In this, the first article in a series about Big Data, Cloud and Advanced Analytics, we´ll deep-dive into Big Data and what they can do for Business Intelligence…
Big Data, as its name suggests, is all about data. Quoting Wikipedia, “Big data is a term for data sets that are so large or complex that traditional data processing application software is inadequate to deal with them.” The Wikipedia entry also mentions the challenges facing Big Data as well as its Vs, the most important ones being Volume, Variety and Velocity. It also refers to the other Vs that have been added – Veracity and Value. Even more Vs can be added, up to 42 according to a blog article by Tom Shafer that builds on the sometimes excessive Big Data hype.
Big Data is all about data, but it is also about a set of technologies that have been created, or old technologies that have evolved, to allow dealing with Big Data. These technologies rely on computer clusters that leverage distributed storage and distributed computing. There are many technologies available – you can check, for example, the famous Matt Turck Big Data landscape. The most used set of technologies is by far Hadoop and its ecosystem; however, it is not the only Big Data technology out there. In BI it´s also relevant to talk about how traditional DBs have evolved to tackle Big Data.
1. The Hadoop ecosystem
There are many terms related to the Hadoop ecosystem (from now on Hadoop) such as Data Lake, Data Factory, Data Reservoir, Big Data Warehouse, etc., and some of these terms are more popular than others. It once seemed like Hadoop and related terms were competitors of traditional BI architecture, but the current trend is to see and treat them as complementary.

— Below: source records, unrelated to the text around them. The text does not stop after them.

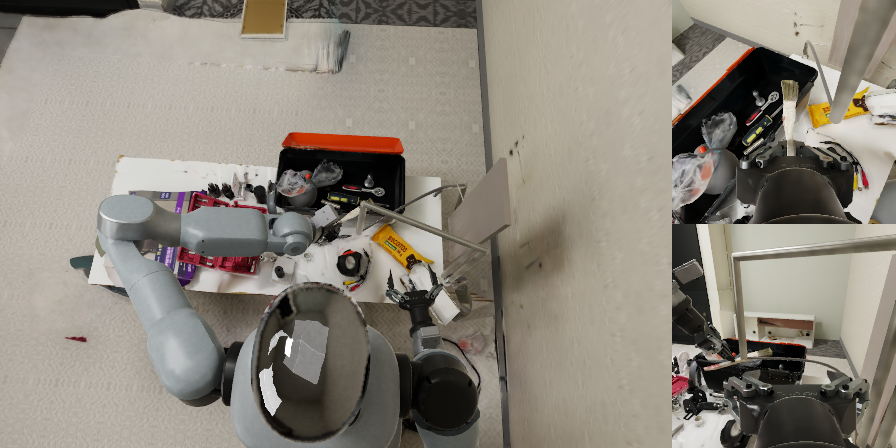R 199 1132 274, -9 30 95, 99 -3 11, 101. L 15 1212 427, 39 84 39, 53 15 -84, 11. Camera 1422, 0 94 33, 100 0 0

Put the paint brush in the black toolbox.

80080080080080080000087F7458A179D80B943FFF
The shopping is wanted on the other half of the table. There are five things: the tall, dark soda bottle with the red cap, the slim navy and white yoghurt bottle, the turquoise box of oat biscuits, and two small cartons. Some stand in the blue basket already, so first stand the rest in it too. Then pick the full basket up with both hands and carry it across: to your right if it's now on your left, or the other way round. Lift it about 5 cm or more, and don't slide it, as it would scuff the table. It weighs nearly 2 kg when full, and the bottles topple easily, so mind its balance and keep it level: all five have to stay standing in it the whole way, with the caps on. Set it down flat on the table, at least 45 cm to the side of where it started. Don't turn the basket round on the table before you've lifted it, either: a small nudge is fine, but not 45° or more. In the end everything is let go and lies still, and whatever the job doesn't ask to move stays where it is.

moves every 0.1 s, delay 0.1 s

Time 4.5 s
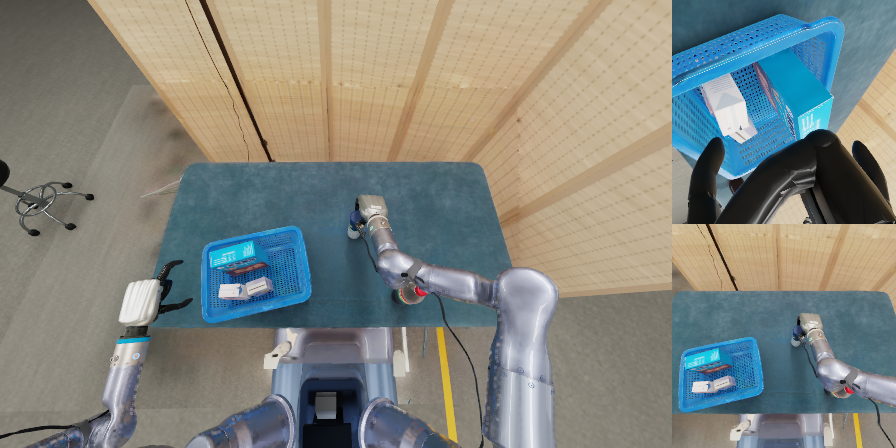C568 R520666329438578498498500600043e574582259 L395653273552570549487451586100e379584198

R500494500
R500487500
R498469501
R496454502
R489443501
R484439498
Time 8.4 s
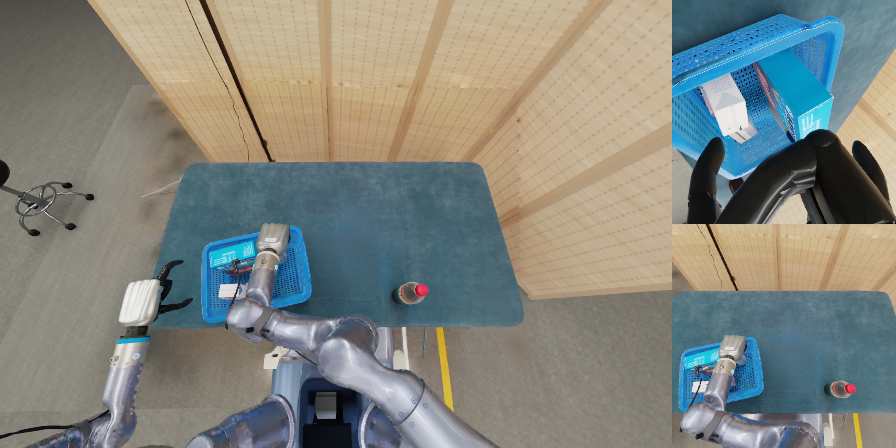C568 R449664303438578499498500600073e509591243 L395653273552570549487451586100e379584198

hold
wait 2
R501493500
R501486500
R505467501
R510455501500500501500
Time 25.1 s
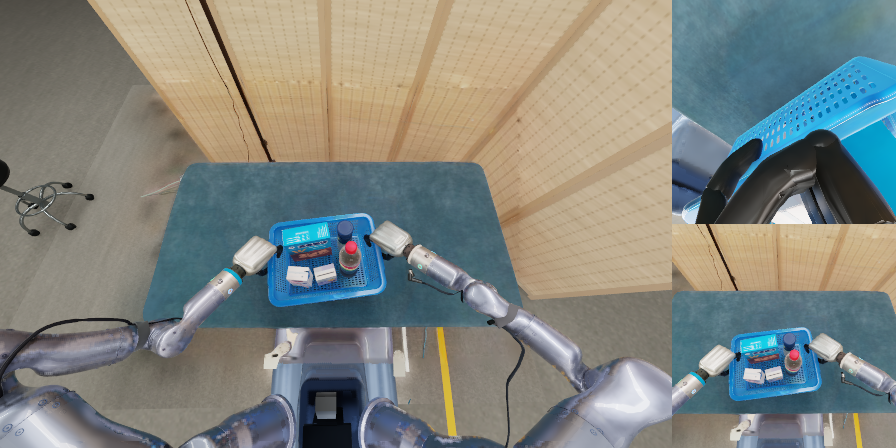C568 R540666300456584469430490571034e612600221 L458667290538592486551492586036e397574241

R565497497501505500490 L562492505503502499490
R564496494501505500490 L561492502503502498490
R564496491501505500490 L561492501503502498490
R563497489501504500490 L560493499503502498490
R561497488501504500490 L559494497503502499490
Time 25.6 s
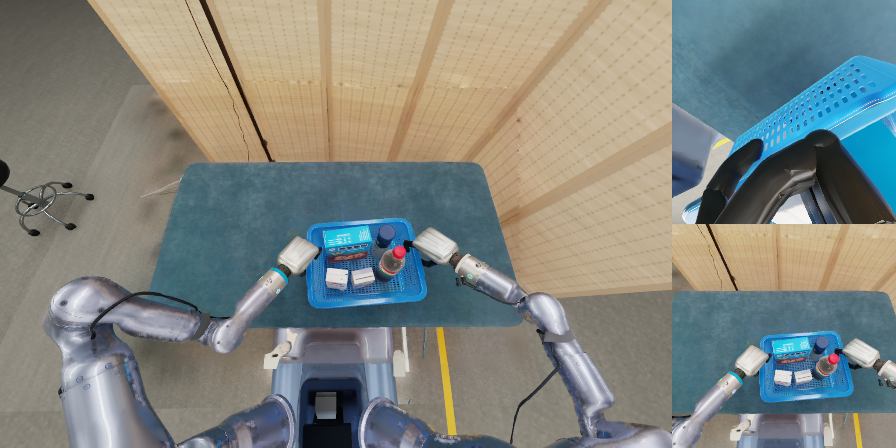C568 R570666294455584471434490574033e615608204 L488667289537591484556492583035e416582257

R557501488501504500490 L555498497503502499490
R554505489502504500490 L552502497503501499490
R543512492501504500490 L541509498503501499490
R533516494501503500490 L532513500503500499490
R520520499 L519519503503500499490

But what can Hadoop, in any or all of its faces and terms, do for BI? Hadoop is a system – a computer cluster – that allows dealing with:
- Any amount of data (Volume), if enough horse-power is allocated to the task. Hadoop is not magic; if you have a lot of data you are going to need a lot of computers to deal with it – Hadoop just makes it easier. Of course, Cloud is the perfect partner for Big Data since it gives immediate access to (almost) infinite compute resources and allows straightforward scaling up and down systems. We will talk more about Cloud in a later blog article.
- Any type of data (Variety), structured data like databases and CSV/Excel files, but also unstructured or semi-structured data such as web and click logs, social media, sensor data, etc..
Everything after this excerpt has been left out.